HSP90 and MAPK activation are required for ampulla development in the direct‐developing ascidian Molgula pacifica

Abstract

Abstract. Heat shock protein 90 (HSP90) functions as a major chaperone protein that interacts with a limited number of specific client proteins including some transcription factors, many kinases including mitogen‐activated protein kinase (MAPK), and cytoskeletal proteins. The antibiotic geldanamycin (GA) is frequently used as an in vivo inhibitor of HSP90 function and the organic compound U0126 inhibits the activation of MAPK in live cells. In the present study, embryos of Molgula pacifica, at the gastrula stage, were continuously treated with 5 μmol L−1 GA or 10 μmol L−1 U0126 for 4 d, and the resulting juveniles were examined for possible morphological defects.

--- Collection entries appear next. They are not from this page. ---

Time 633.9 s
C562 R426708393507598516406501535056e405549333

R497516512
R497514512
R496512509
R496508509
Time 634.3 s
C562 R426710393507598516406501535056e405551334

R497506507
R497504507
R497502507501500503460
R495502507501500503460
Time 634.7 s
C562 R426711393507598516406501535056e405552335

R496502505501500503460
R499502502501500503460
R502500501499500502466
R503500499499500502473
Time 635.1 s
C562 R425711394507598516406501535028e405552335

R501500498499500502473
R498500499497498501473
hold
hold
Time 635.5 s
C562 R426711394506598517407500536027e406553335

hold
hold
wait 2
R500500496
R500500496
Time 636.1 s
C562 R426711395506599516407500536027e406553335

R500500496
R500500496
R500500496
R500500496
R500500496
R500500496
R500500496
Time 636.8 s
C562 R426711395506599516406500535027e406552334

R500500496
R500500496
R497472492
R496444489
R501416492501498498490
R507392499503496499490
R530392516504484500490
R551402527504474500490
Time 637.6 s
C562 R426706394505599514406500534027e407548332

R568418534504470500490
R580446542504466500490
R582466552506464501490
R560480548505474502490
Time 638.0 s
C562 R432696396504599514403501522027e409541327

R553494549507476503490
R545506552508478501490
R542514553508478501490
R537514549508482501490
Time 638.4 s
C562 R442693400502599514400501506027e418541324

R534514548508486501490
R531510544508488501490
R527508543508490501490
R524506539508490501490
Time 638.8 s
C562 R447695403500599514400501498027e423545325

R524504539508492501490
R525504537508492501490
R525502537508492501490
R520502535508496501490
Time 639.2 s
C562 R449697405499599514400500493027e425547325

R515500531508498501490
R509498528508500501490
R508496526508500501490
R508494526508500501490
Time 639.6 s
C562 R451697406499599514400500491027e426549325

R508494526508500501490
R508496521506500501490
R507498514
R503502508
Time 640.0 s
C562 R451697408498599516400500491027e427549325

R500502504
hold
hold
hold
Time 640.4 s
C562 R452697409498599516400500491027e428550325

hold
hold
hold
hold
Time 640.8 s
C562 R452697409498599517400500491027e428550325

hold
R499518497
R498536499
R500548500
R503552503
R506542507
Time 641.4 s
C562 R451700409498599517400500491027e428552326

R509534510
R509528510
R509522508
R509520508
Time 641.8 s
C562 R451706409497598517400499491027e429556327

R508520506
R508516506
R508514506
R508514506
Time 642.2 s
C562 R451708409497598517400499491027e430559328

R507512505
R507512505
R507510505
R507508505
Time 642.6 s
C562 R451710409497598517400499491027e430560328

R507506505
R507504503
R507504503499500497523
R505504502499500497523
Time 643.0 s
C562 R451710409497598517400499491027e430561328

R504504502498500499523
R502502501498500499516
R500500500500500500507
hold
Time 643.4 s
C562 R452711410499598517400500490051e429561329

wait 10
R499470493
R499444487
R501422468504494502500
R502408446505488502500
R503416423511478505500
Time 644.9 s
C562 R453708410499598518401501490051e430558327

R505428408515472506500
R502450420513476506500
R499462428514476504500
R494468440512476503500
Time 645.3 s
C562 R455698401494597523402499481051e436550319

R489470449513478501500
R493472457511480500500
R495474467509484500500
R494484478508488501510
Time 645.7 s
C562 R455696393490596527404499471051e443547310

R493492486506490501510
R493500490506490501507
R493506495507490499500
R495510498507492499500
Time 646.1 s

The key finding of the present study is that HSP90‐dependent MAPK signaling appears to be required for the outgrowth of ampullae and for the development of coelomic progenitor cells. The effect of GA treatment seemed to be relatively specific because it had a minimal effect on other morphogenetic events, including the development of the anterior–posterior axis and tunic development. The possibility that GA treatment inhibits ampulla outgrowth by disrupting normal HSP90‐actin cytoskeleton interactions within the cytoplasm of ampulla epidermal cells was examined using actin immunofluorescence. The results, however, indicate that GA treatment does not grossly disrupt actin‐based cytoskeletons in epidermal cells that form ampullae. Furthermore, terminal deoxynucleotidyl transferase‐mediated dUTP nick end labeling experiments suggest that treatment with 5 μmol L−1 GA does not significantly promote cell death during development in M. pacifica. Mapping the region in juveniles, where GA‐sensitive coelomic progenitor cells originate, was studied using cell deletion methods, and the results suggest that the potential to form coelomic progenitor cells is restricted to the posterior region at day 1 of development.